Ambarish Sridharanarayanan

Personal website + blog of Ambarish Sridharanarayanan.

Kogul

ambarishsanskrit, dravidian languages

If you follow Tamil urban pop culture, youʼve probably heard of the ‘kogul’ moniker that describes native Tamil speakersʼ pronunciation of foreign words. In Sanskrit, ‘gōkula /goːkul̪ə/’ means ‘cattle‐station’, and through synecdoche also means Krishnaʼs cattle‐shed near modern‐day Vrindavan in Uttar Pradesh. The derived term ‘gokul’, pronounced /goːkul̪/, is a personal name in various Indian languages. Tamil speakers pronounce the imported word variously as /goːgul/, /koːgul/ and /goːkul/, and thus the label. ‘Kogul’ began life in web‐comics and has seen usage in diverse forms – in blog titles, photo captions, and as a Twitter hashtag. A search reveals > 50000 ghits.

The reason Tamil speakers pronounce voiceless and voiced consonants interchangeably has to do with Tamil phonemic rules. The specifics are unique to Tamil, but the phenomenon exists in all world languages.

Each language has a fixed set of phonemes, and various context‐dependent rules around which phonemes are valid in what contexts. For instance, English allows the /h/ phoneme in every syllabic position except the final. In the initial position, /pr/, /pl/ and /tr/ clusters are allowed but not /tl/. Sanskrit words cannot end in a palatal phoneme. Sanskrit also has sandhi rules when two phonemes come together either in the middle of a word or between words. And so on.

When a language borrows a word from another language it perforce has to adapt the phonemes into its set of valid phonemes. This is why gairaigo words in Japanese often sound very different from the source words (e.g. /bijinesu manejimento/ from ‘business management’, or /raibaru/ from ‘rival’). Other examples include English /ˈke‐chəp/ from Amoynese ‘ke2 jap1’ and the Spanish ‘chofer’ from French ‘chauffer’. Not just loan‐words, but cognates too are pronounced very differently in different child languages: compare the pronunciations of Stephen, Etienne, Esteban, Stefan and Estephanos across English, French, Spanish, German and Greek respectively.
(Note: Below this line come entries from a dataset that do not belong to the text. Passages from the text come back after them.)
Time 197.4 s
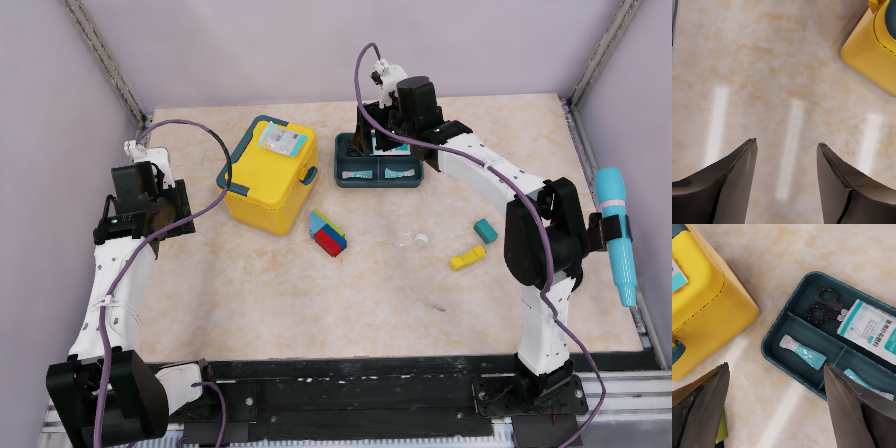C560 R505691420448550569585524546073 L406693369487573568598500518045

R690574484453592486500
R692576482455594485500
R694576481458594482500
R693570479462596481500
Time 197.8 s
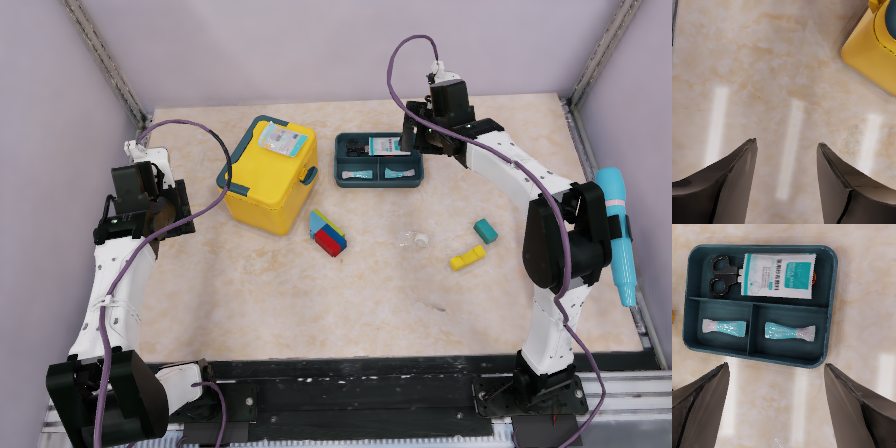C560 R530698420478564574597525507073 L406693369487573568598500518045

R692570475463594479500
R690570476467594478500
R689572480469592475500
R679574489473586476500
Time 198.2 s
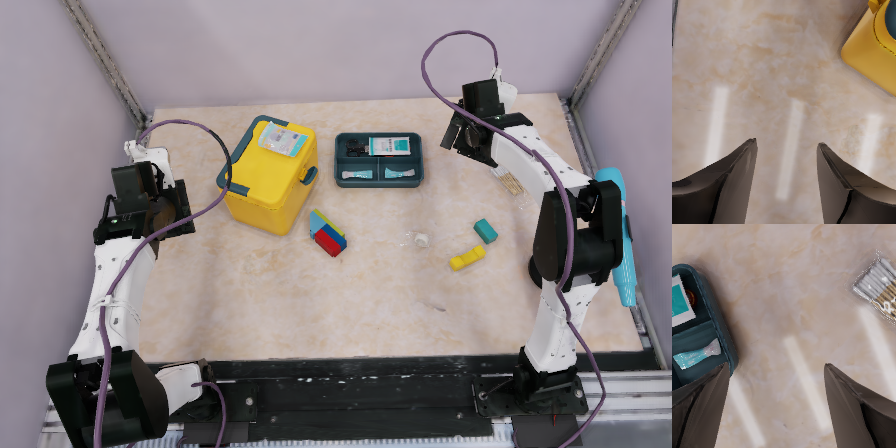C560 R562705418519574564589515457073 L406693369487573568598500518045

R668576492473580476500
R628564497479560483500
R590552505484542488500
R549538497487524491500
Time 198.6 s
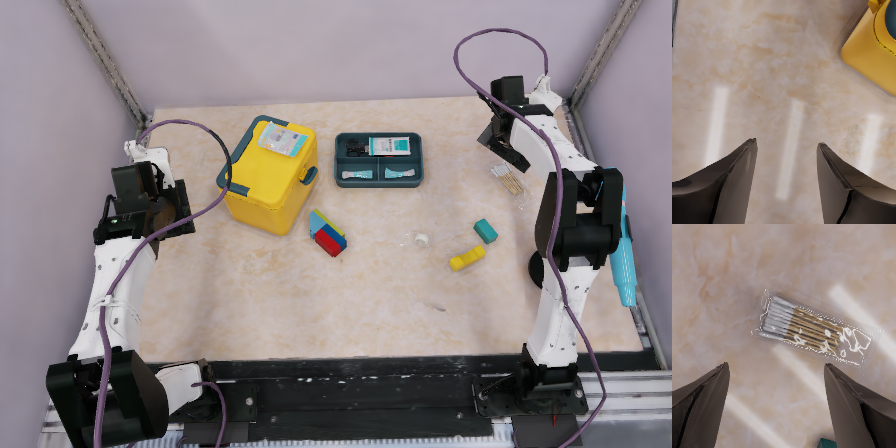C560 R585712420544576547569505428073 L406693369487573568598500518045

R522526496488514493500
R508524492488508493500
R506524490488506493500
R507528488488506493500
In the Indian context, languages across India have borrowed Sanskrit words over millennia so systematically that grammarians have classified the borrowings: tatsama words are those that have retained their Sanskrit phonetics, while tadbhava are those with morphed pronunciations, like Hindi ghar /gʰəɽ/ from Sanskrit gr̥ha /gɽ̩ɦə/, pyās /pjaːs̪/ from pipāsā /pipaːs̪aː/ and lakhan /l̪əkʰən̪/ from lakṣmaṇa /l̪əkʂməɳə/ (Note the Hindi dental nasal in place of the Sanskrit retroflex nasal). Sanskrit has also borrowed words, fitting them into its phonemic scheme, e.g. pravāla /pɽəvaːl̪ə/ from the Tamil pavaṛa /pəvəɻə/, and dramiḍa /d̪ɽəmiɖə/ from the Tamil word for the language itself, tamiṛ /t̪əmiɻ/.

In effect, thereʼs nothing unnatural or wrong about Tamil people pronouncing the Sanskrit‐derived word ‘Gokul’ /koːgul/. So why all this fuss?
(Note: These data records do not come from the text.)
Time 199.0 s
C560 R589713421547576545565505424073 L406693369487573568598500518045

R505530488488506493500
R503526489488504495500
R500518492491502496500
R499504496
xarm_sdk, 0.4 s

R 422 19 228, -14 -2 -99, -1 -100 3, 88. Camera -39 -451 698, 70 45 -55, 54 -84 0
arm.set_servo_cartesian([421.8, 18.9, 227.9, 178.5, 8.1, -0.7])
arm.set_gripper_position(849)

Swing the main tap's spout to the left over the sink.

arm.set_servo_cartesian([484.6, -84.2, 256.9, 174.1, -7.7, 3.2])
In 21st century India, an Indo‐Aryan culture centered around northern India is on the ascendant. Bollywood movies are popular throughout urban southern India and among the rural middle‐class; there are 130 million non‐native speakers of Hindi; ‘Indian food’, ‘Indian attire’ and even ‘Indian accent’ have come to mean the food, clothing styles and manner of speaking common in Hindi‐speaking cities. Names like Rahul, Neha, Diya and Amar, once only found in the north of India, are now common throughout India, and are percolating into non–Hindi‐speaking villages where few understand their meanings. Schwa elision, a standard feature of Hindi, is widespread in names of people, places and establishments well outside the Hindi‐sphere.

At the same time, thereʼs renewed interest in “Sanskritic purity”: there is a movement to declare oneself a Sanskrit‐speaker in the Indian census, there are many popular Sanskrit‐quote‐of‐the‐day web‐feeds, and Carnatic music performers singing non‐Sanskrit songs routinely mispronounce tadbhava words as if they were tatsama words. In fact, the kogul phenomenon was given prominence by a well‐known Carnatic music blogger.

So, on the one hand, we have these Sanskrit purists trying to outdo one another in insisting on applying Sanskrit rules to non‐Sanskrit languages. On the other hand, North Indian cultural practices have become normative and beyond judgement. That leaves the poor Tamils, pronouncing words in their language the way theyʼve always done and according to the rules their grammar prescribes. Except now their pronunciation is being judged against a standard founded on ignorance and built on snobbery.